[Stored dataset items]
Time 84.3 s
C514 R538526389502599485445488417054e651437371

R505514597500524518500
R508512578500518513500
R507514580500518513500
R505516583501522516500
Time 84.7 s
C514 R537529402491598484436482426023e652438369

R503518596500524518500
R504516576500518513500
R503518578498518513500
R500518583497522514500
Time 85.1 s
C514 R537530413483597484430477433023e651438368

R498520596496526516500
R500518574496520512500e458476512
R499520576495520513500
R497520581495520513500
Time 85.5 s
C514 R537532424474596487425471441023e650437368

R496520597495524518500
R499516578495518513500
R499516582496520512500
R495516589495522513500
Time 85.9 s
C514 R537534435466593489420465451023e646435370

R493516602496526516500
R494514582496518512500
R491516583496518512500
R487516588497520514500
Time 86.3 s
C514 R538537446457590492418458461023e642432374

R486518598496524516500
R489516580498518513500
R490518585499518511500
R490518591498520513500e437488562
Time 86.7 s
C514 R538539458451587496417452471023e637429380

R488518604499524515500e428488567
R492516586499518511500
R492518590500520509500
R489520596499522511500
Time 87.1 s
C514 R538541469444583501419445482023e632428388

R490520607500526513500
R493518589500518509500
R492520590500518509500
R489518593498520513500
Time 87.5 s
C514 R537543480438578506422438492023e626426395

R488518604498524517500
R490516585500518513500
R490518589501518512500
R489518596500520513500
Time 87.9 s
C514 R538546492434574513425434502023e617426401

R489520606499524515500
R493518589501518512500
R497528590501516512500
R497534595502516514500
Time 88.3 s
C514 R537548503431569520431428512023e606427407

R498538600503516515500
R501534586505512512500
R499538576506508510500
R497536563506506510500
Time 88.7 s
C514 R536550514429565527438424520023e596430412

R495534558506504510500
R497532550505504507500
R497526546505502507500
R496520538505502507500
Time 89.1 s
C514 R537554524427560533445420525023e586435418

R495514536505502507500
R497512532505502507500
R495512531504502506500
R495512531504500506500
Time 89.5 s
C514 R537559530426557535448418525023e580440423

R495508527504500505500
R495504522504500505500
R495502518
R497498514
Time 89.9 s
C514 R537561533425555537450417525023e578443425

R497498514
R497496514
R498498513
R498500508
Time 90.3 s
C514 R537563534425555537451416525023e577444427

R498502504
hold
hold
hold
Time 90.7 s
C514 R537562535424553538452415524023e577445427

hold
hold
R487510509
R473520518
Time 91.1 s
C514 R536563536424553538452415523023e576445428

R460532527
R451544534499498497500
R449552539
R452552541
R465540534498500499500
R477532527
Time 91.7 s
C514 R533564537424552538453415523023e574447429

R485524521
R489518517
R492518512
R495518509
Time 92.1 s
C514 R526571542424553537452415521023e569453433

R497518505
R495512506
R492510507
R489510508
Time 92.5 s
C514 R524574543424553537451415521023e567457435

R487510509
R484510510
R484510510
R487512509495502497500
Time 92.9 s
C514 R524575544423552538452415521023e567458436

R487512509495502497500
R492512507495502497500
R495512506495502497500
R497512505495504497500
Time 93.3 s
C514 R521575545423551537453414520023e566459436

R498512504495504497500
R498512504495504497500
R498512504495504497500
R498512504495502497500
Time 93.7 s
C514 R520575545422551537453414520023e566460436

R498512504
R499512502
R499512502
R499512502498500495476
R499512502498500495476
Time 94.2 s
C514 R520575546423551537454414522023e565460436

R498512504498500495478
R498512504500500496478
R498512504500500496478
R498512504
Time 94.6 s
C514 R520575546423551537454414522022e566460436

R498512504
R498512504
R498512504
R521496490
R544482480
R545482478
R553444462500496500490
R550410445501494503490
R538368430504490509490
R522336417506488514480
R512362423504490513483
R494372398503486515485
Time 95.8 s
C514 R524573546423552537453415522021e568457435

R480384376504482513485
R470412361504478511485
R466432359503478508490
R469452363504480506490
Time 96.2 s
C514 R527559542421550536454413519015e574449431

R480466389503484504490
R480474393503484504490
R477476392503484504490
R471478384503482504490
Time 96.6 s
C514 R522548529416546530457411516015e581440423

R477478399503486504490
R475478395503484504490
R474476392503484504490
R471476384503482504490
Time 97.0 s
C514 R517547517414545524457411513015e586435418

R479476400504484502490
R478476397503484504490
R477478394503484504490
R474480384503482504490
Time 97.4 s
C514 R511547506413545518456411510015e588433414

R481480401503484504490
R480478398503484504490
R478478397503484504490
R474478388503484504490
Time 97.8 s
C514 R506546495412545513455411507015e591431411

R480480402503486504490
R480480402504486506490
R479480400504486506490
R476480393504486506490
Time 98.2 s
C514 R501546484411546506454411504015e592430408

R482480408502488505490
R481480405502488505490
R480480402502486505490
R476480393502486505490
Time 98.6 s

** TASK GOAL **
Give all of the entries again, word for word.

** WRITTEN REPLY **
Time 84.3 s
C514 R538526389502599485445488417054e651437371

R505514597500524518500
R508512578500518513500
R507514580500518513500
R505516583501522516500
Time 84.7 s
C514 R537529402491598484436482426023e652438369

R503518596500524518500
R504516576500518513500
R503518578498518513500
R500518583497522514500
Time 85.1 s
C514 R537530413483597484430477433023e651438368

R498520596496526516500
R500518574496520512500e458476512
R499520576495520513500
R497520581495520513500
Time 85.5 s
C514 R537532424474596487425471441023e650437368

R496520597495524518500
R499516578495518513500
R499516582496520512500
R495516589495522513500
Time 85.9 s
C514 R537534435466593489420465451023e646435370

R493516602496526516500
R494514582496518512500
R491516583496518512500
R487516588497520514500
Time 86.3 s
C514 R538537446457590492418458461023e642432374

R486518598496524516500
R489516580498518513500
R490518585499518511500
R490518591498520513500e437488562
Time 86.7 s
C514 R538539458451587496417452471023e637429380

R488518604499524515500e428488567
R492516586499518511500
R492518590500520509500
R489520596499522511500
Time 87.1 s
C514 R538541469444583501419445482023e632428388

R490520607500526513500
R493518589500518509500
R492520590500518509500
R489518593498520513500
Time 87.5 s
C514 R537543480438578506422438492023e626426395

R488518604498524517500
R490516585500518513500
R490518589501518512500
R489518596500520513500
Time 87.9 s
C514 R538546492434574513425434502023e617426401

R489520606499524515500
R493518589501518512500
R497528590501516512500
R497534595502516514500
Time 88.3 s
C514 R537548503431569520431428512023e606427407

R498538600503516515500
R501534586505512512500
R499538576506508510500
R497536563506506510500
Time 88.7 s
C514 R536550514429565527438424520023e596430412

R495534558506504510500
R497532550505504507500
R497526546505502507500
R496520538505502507500
Time 89.1 s
C514 R537554524427560533445420525023e586435418

R495514536505502507500
R497512532505502507500
R495512531504502506500
R495512531504500506500
Time 89.5 s
C514 R537559530426557535448418525023e580440423

R495508527504500505500
R495504522504500505500
R495502518
R497498514
Time 89.9 s
C514 R537561533425555537450417525023e578443425

R497498514
R497496514
R498498513
R498500508
Time 90.3 s
C514 R537563534425555537451416525023e577444427

R498502504
hold
hold
hold
Time 90.7 s
C514 R537562535424553538452415524023e577445427

hold
hold
R487510509
R473520518
Time 91.1 s
C514 R536563536424553538452415523023e576445428

R460532527
R451544534499498497500
R449552539
R452552541
R465540534498500499500
R477532527
Time 91.7 s
C514 R533564537424552538453415523023e574447429

R485524521
R489518517
R492518512
R495518509
Time 92.1 s
C514 R526571542424553537452415521023e569453433

R497518505
R495512506
R492510507
R489510508
Time 92.5 s
C514 R524574543424553537451415521023e567457435

R487510509
R484510510
R484510510
R487512509495502497500
Time 92.9 s
C514 R524575544423552538452415521023e567458436

R487512509495502497500
R492512507495502497500
R495512506495502497500
R497512505495504497500
Time 93.3 s
C514 R521575545423551537453414520023e566459436

R498512504495504497500
R498512504495504497500
R498512504495504497500
R498512504495502497500
Time 93.7 s
C514 R520575545422551537453414520023e566460436

R498512504
R499512502
R499512502
R499512502498500495476
R499512502498500495476
Time 94.2 s
C514 R520575546423551537454414522023e565460436

R498512504498500495478
R498512504500500496478
R498512504500500496478
R498512504
Time 94.6 s
C514 R520575546423551537454414522022e566460436

R498512504
R498512504
R498512504
R521496490
R544482480
R545482478
R553444462500496500490
R550410445501494503490
R538368430504490509490
R522336417506488514480
R512362423504490513483
R494372398503486515485
Time 95.8 s
C514 R524573546423552537453415522021e568457435

R480384376504482513485
R470412361504478511485
R466432359503478508490
R469452363504480506490
Time 96.2 s
C514 R527559542421550536454413519015e574449431

R480466389503484504490
R480474393503484504490
R477476392503484504490
R471478384503482504490
Time 96.6 s
C514 R522548529416546530457411516015e581440423

R477478399503486504490
R475478395503484504490
R474476392503484504490
R471476384503482504490
Time 97.0 s
C514 R517547517414545524457411513015e586435418

R479476400504484502490
R478476397503484504490
R477478394503484504490
R474480384503482504490
Time 97.4 s
C514 R511547506413545518456411510015e588433414

R481480401503484504490
R480478398503484504490
R478478397503484504490
R474478388503484504490
Time 97.8 s
C514 R506546495412545513455411507015e591431411

R480480402503486504490
R480480402504486506490
R479480400504486506490
R476480393504486506490
Time 98.2 s
C514 R501546484411546506454411504015e592430408

R482480408502488505490
R481480405502488505490
R480480402502486505490
R476480393502486505490
Time 98.6 s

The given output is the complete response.